The introduction

Today (October 21), I will attend PyCon China 2018, a Python developer conference held in Shanghai Pier 1 Art Hotel. Pythoneer, such as Jupyter, PyTorch, PyEnv, Pyeth, VNpy, Numba, etc.

questions

Jupyter Notebook files (extension: IPynb) version control problem was asked by some of my friends in the morning q&A session. Jupyter notebook uses JSON file format storage. Jupyter notebook uses JSON file format storage. Due to the JSON format, Jupyter notebook slightly changed, Jupyter notebook files (STORED in JSON format) will be greatly different, Git version management tool can not do a good version control.

The solution

As a Jupyter user, some time ago I also encountered this problem, step on the pit to grope, is a “satisfactory” solution to this problem.

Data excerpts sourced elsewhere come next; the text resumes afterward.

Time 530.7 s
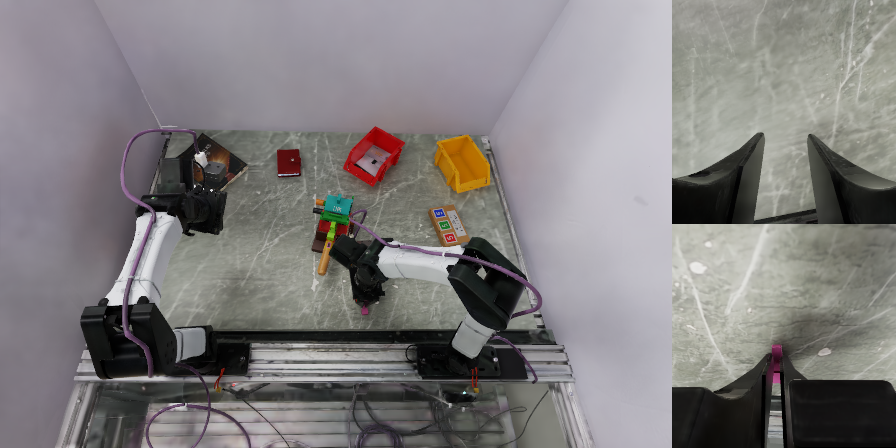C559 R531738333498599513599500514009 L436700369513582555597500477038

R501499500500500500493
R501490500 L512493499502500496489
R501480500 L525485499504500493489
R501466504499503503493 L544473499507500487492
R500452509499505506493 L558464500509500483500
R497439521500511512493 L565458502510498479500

Define the problem the solution addresses: gracefully manage the ipynb file change history of Jupyter notebooks with Git.

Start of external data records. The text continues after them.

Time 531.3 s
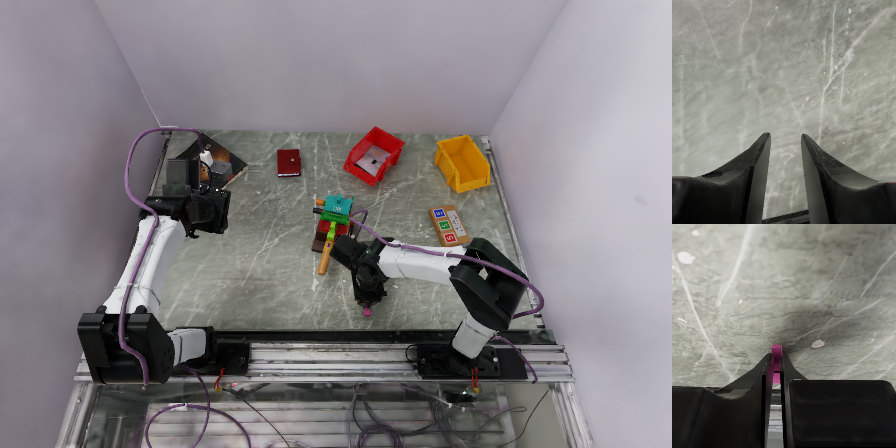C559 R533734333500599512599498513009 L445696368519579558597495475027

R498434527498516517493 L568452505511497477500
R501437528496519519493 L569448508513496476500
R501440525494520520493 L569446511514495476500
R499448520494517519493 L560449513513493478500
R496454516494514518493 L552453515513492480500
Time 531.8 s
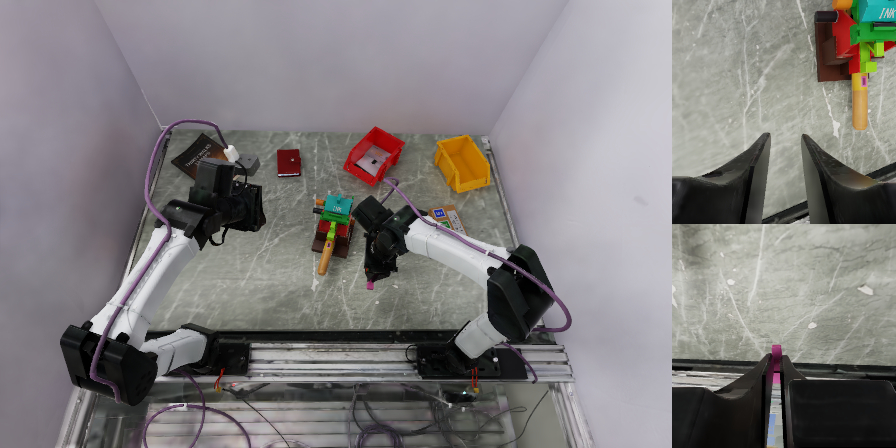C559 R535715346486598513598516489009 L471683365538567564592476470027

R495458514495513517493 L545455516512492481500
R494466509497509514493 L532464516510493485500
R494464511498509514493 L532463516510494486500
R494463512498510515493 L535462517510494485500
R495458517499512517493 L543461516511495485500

There are two solutions, and I recommend the second one.

Option 1: Install the NoteDown plug-in so that the Jupyter notebook can modify and run Markdown format code, in other words, replace ipynb files with MD files. (This is from li Mu tutorial to learn, practice pit more)

Install the NoteDown plug-in, run the Jupyter notebook and load the plug-in:

pip install https://github.com/aaren/notedown/tarball/master
jupyter notebook --NotebookApp.contents_manager_class='notedown.NotedownContentsManager'

#This is also possible, but the versions are younger (1.4.2, latest 1.5.0) and less compatible
# pip install notedown
Copy the code

If you want the NoteDown plugin to be enabled by default every time you run Jupyter, follow these steps.

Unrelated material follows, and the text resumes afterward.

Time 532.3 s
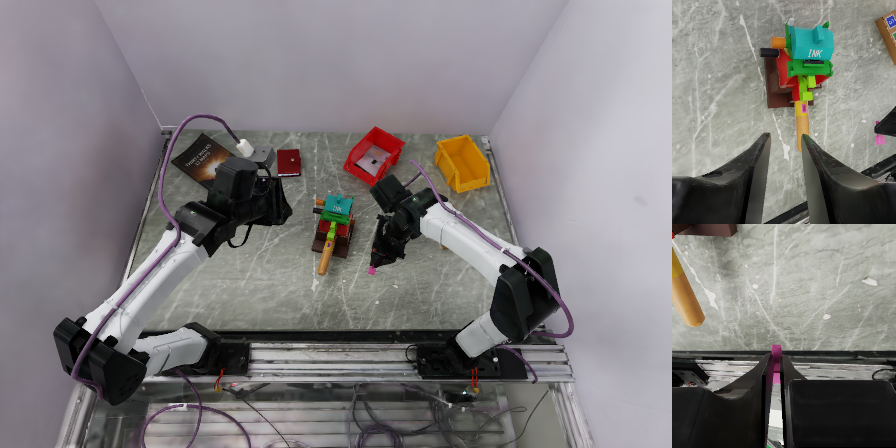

First, run the following command to generate the Jupyter notebook configuration file (skip it if it has already been generated).

jupyter notebook --generate-config
Copy the code

Then, add the following line to the end of the Jupyter notebook configuration file (on Linux/macOS, it is usually in the path ~/.jupyter/jupyter_notebook_config.py)

c.NotebookApp.contents_manager_class = 'notedown.NotedownContentsManager'
Copy the code

After that, we just need to run the Jupyter notebook command to enable the NoteDown plug-in by default.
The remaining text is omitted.